Microsoft’s Turing team unveils Turing Bletchley v3, a multilingual vision-language foundation model, used across Microsoft products. This model, the latest in the Turing Bletchley series, understands over 90 languages and enables efficient image search. It takes either an image or a snippet of text as input and outputs a vector, allowing for improved search capabilities across languages.

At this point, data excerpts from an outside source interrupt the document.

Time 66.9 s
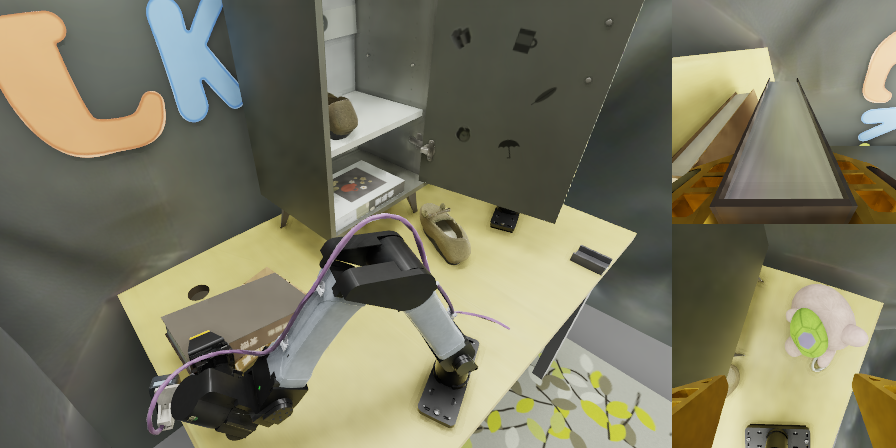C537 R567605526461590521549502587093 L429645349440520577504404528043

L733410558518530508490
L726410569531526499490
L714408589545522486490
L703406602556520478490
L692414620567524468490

Introducing Turing Bletchley v3: A Multilingual Vision-Language Foundation Model
The Turing team at Microsoft is thrilled to unveil Turing Bletchley v3, the latest iteration of our multilingual vision-language foundation models. This advanced model, which comprehends over 90 languages, is now integrated into multiple Microsoft products.
What’s New in Turing Bletchley v3
Building on the success of Turing Bletchley v1, the v3 model has seen significant improvements in datasets, modeling, and pretraining. The goal? To enhance search capabilities across languages, making it more performant and accessible.
“Turing Bletchley v3 enables performant image search across more than 90 languages.”
Understanding Vision-Language Models
Like humans, vision-language models use multiple senses to understand the world. In this case, the senses are vision and language. These models can take in both images and text, making them incredibly versatile in applications such as image search.
How Does It Work?
Turing Bletchley v3 processes either an image or a snippet of text and outputs a vector. The aim is to have the vectors corresponding to an image and a text snippet be “close” if they are semantically related. This makes it a powerful tool for image searches.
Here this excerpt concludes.